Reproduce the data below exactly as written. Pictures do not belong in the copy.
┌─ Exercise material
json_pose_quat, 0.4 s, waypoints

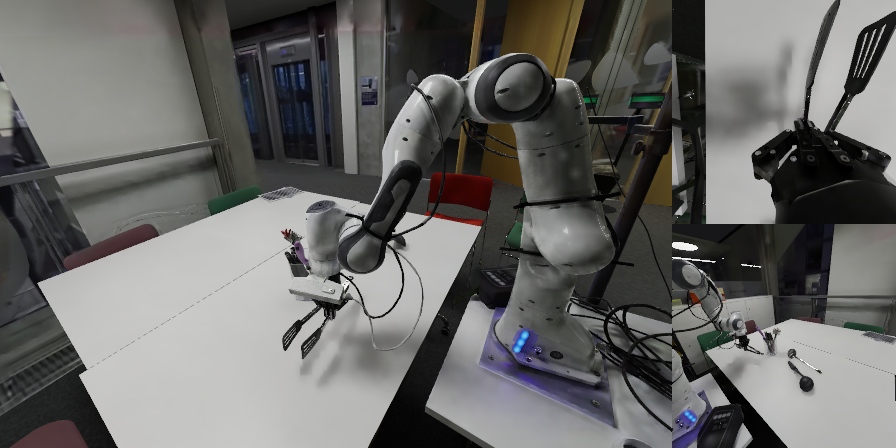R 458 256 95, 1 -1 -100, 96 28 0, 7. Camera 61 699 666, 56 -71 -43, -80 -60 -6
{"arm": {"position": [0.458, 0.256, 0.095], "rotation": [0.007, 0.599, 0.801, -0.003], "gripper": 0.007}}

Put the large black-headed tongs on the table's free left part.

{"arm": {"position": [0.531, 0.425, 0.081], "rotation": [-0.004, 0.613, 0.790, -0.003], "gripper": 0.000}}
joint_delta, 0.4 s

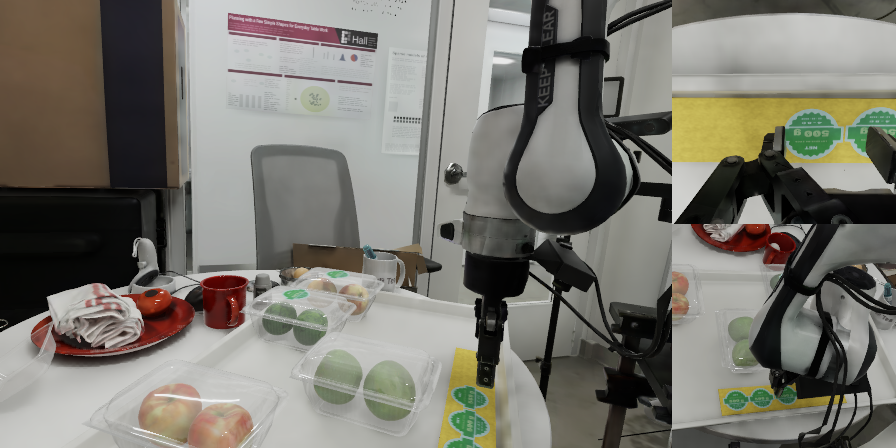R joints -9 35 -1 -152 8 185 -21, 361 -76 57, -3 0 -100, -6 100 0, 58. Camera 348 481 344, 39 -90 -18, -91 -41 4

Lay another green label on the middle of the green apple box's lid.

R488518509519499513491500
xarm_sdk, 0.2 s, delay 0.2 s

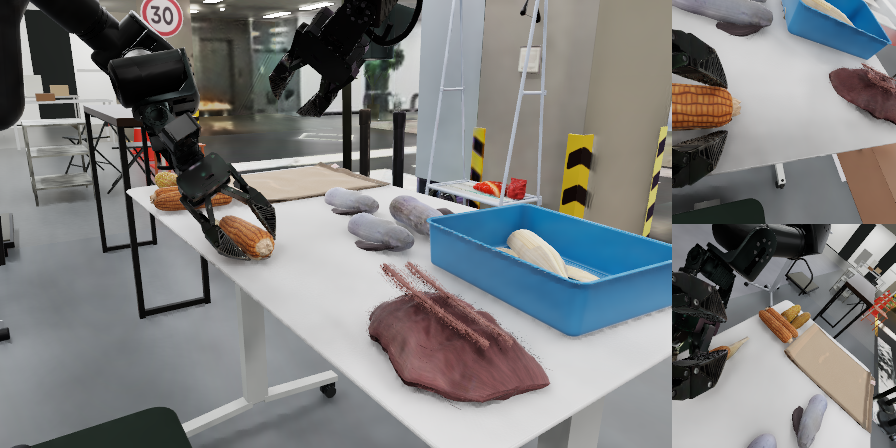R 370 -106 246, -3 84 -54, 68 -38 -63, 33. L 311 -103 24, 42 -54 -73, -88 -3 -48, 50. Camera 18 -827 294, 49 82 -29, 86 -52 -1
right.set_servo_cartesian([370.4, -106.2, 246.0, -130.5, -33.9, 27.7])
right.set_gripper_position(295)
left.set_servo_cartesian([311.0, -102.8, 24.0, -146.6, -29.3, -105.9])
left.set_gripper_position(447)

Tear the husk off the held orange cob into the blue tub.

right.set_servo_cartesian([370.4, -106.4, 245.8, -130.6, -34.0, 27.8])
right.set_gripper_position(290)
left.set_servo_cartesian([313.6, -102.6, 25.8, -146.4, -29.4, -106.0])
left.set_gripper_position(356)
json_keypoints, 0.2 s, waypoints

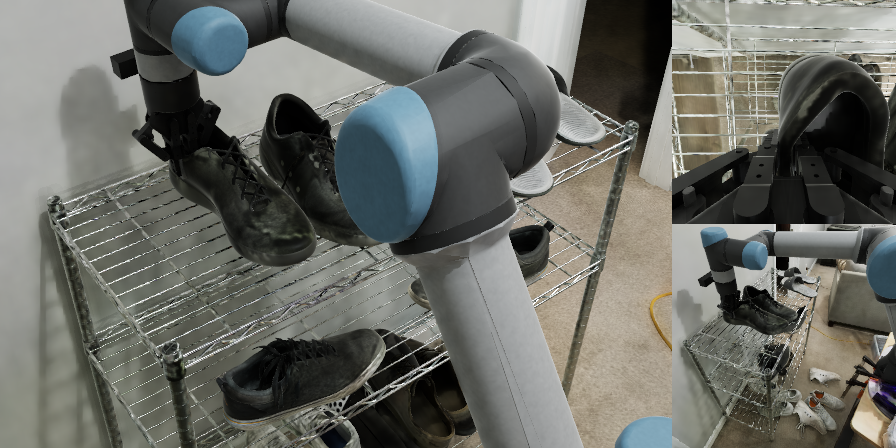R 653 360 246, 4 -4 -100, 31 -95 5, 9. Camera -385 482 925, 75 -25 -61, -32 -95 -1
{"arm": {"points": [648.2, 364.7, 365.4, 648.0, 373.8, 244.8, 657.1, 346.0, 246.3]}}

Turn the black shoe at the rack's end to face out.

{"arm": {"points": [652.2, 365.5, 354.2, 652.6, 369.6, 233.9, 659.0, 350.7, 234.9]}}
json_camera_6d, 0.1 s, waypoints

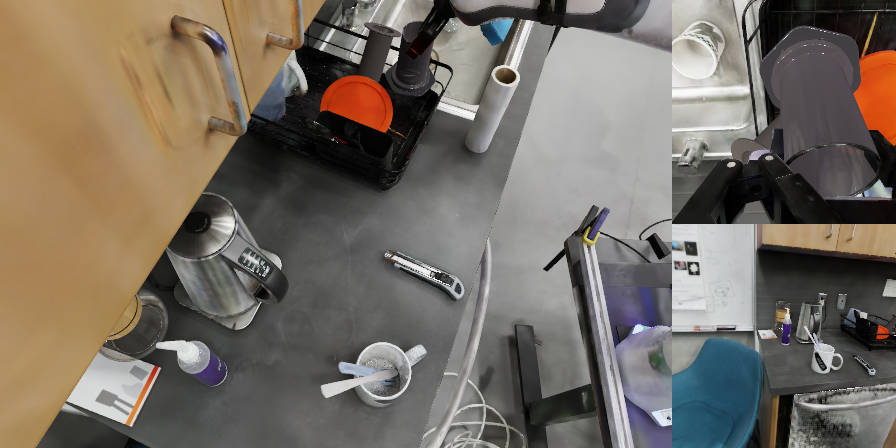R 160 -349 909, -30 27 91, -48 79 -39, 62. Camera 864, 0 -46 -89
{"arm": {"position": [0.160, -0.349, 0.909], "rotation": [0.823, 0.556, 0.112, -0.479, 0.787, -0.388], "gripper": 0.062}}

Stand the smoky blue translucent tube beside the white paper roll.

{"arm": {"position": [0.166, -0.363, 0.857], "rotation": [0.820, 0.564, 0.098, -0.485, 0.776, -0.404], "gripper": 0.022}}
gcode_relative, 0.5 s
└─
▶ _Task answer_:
json_pose_quat, 0.4 s, waypoints

R 458 256 95, 1 -1 -100, 96 28 0, 7. Camera 61 699 666, 56 -71 -43, -80 -60 -6
{"arm": {"position": [0.458, 0.256, 0.095], "rotation": [0.007, 0.599, 0.801, -0.003], "gripper": 0.007}}

Put the large black-headed tongs on the table's free left part.

{"arm": {"position": [0.531, 0.425, 0.081], "rotation": [-0.004, 0.613, 0.790, -0.003], "gripper": 0.000}}
joint_delta, 0.4 s

R joints -9 35 -1 -152 8 185 -21, 361 -76 57, -3 0 -100, -6 100 0, 58. Camera 348 481 344, 39 -90 -18, -91 -41 4

Lay another green label on the middle of the green apple box's lid.

R488518509519499513491500
xarm_sdk, 0.2 s, delay 0.2 s

R 370 -106 246, -3 84 -54, 68 -38 -63, 33. L 311 -103 24, 42 -54 -73, -88 -3 -48, 50. Camera 18 -827 294, 49 82 -29, 86 -52 -1
right.set_servo_cartesian([370.4, -106.2, 246.0, -130.5, -33.9, 27.7])
right.set_gripper_position(295)
left.set_servo_cartesian([311.0, -102.8, 24.0, -146.6, -29.3, -105.9])
left.set_gripper_position(447)

Tear the husk off the held orange cob into the blue tub.

right.set_servo_cartesian([370.4, -106.4, 245.8, -130.6, -34.0, 27.8])
right.set_gripper_position(290)
left.set_servo_cartesian([313.6, -102.6, 25.8, -146.4, -29.4, -106.0])
left.set_gripper_position(356)
json_keypoints, 0.2 s, waypoints

R 653 360 246, 4 -4 -100, 31 -95 5, 9. Camera -385 482 925, 75 -25 -61, -32 -95 -1
{"arm": {"points": [648.2, 364.7, 365.4, 648.0, 373.8, 244.8, 657.1, 346.0, 246.3]}}

Turn the black shoe at the rack's end to face out.

{"arm": {"points": [652.2, 365.5, 354.2, 652.6, 369.6, 233.9, 659.0, 350.7, 234.9]}}
json_camera_6d, 0.1 s, waypoints

R 160 -349 909, -30 27 91, -48 79 -39, 62. Camera 864, 0 -46 -89
{"arm": {"position": [0.160, -0.349, 0.909], "rotation": [0.823, 0.556, 0.112, -0.479, 0.787, -0.388], "gripper": 0.062}}

Stand the smoky blue translucent tube beside the white paper roll.

{"arm": {"position": [0.166, -0.363, 0.857], "rotation": [0.820, 0.564, 0.098, -0.485, 0.776, -0.404], "gripper": 0.022}}
gcode_relative, 0.5 s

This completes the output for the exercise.